Mais s'il parle avec les habitants, Emmanuel Macron comprendra que ce n'est pas si simple. Un exemple: le quartier de Grand Case, juste à côté de l'aéroport, c'est le premier quartier qu'il avait visité l'an dernier. Et c'est là qu'il avait été interpellé par cette habitante. "Je veux que vous reveniez dans un an et je serai là", l'avait-elle prévenu. "Si c'est construit, je vais vous appeler monsieur le président. Aujourd'hui, pour moi, c'est monsieur Macron".

 

"Rien n'a bougé". Cette femme, je l'ai retrouvée, un an après. Elle s'appelle Lila, elle doit rencontrer Emmanuel Macron samedi et elle l'attend de pied ferme. "Rien n'a bougé, rien n'est reconstruit", assure-t-elle. "Donc ça ne sera toujours pas monsieur le président mais monsieur Macron", prévient-elle.

"J'ai des patients qui n'ont pas encore de toit. Moi, j'ai perdu ma maison et mon cabinet", poursuit cette habitante. "Entre Irma et maintenant, j'ai déménagé 8 fois. On eu des inondations perpétuelles. Encore aujourd'hui, j'ai l'eau qui rentre dans mon plafond", témoigne-t-elle. "Et je suis pas la seule : il y a même des gens qui dorment dans leur voiture". "L'île ne va pas se relever ni dans deux ans ni dans trois à ce rythme-là", estime Lila. "Je vais engueuler Macron. Il doit placer l'île sous tutelle pour la sauver", conclut-elle.

Des hôtels en réparation. C'est vrai que, si l'on regarde de plus près, on voit tout ce qu'il reste à faire, dans tous les domaines. Il y a toutes ces maisons qui n'ont toujours pas de toit, qui sont couvertes par une bâche. Il y a les bâtiments hors service : un collège, la préfecture qu'il faut reconstruire.

Et puis, il y a les nombreux hôtels toujours en réparation. Moins de la moitié des chambres est disponible, aujourd'hui. C'est évidemment un énorme handicap pour une île qui ne vit pratiquement que du tourisme.

"Il manque du personnel". Pourtant, l'Etat a débloqué beaucoup d'argent pour la reconstruction. 500 millions d'euros, c'est le montant annoncé par le gouvernement. De l'argent qui doit être utilisé par la collectivité de Saint-Martin. Le problème, c'est que cette collectivité manque de compétence, selon le délégué interministériel à la reconstruction, Philippe Gustin.

"Le nœud du problème, c'est la capacité d'ingénierie de la collectivité", analyse-t-il. "Il manque du personnel qualifié et en nombre". "Quand il s'agit de lancer des marchés publics ou de faire respecter des règles d'urbanisme à un moment où tout doit être reconstruit, ce n'est pas la même chose que quand il s'agit de gérer des marchés publics quand vous avez un ou deux projet tous les deux ans ou un ou deux contrôles à faire par mois", poursuit-il.

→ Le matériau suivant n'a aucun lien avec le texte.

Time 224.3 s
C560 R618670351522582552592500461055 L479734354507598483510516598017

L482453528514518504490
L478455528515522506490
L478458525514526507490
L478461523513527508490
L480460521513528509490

Il faut dire aussi que l'Etat se montre prudent : Saint-Martin n'a pas une bonne réputation pour l'utilisation de l'argent public. Donc chaque investissement demande un effort de transparence total qui ralentit aussi la reconstruction.

Des règles d'urbanisme à respecter. Alors en attendant, comment font les habitants pour reconstruire ? Ils se débrouillent. Une majorité d'entre eux n'était pas assurée. Donc, souvent, ils reconstruisent leur maison eux-mêmes, avec en théorie de nouvelles règles d'urbanisme, de construction. 

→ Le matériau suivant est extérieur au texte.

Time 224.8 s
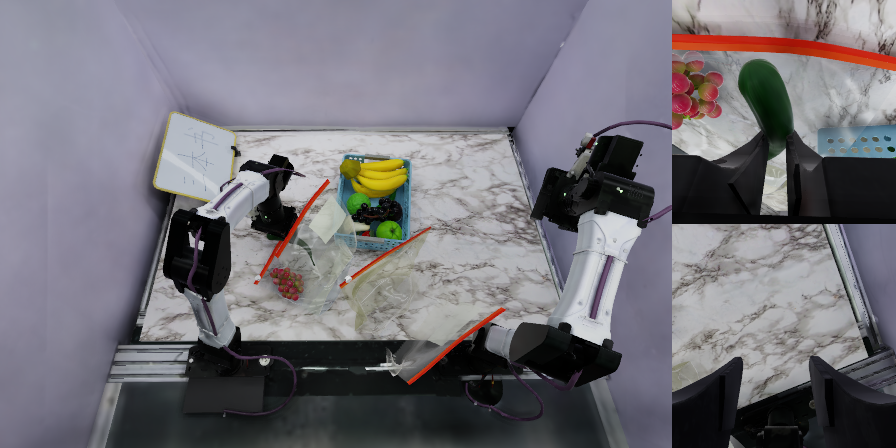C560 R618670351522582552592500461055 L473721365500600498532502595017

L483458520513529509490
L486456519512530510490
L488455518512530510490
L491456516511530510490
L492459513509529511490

Des règles que le procureur Samuel Filniez doit faire respecter. "A Saint-Martin, culturellement, on n'a pas l'habitude d'appliquer ces règles", constate-t-il. "Il y a quand même une petite révolution culturelle à faire. Cela passera par de la prévention mais aussi par de la répression chaque fois que ce sera nécessaire". 

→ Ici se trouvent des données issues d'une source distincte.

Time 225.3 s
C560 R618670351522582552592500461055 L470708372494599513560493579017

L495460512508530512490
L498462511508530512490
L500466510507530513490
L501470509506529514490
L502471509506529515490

Voilà pour le discours. Mais là encore, ce n'est pas si simple. Par exemple, beaucoup d'habitants ont déjà reconstruit un toit en béton, pour être sûr qu'il ne s'envole pas. Sauf que souvent leur maison n'est pas faite pour ça. En cas de séisme, elles pourraient s'écrouler. On est encore loin de la reconstruction exemplaire réclamée par Emmanuel Macron, il y un an.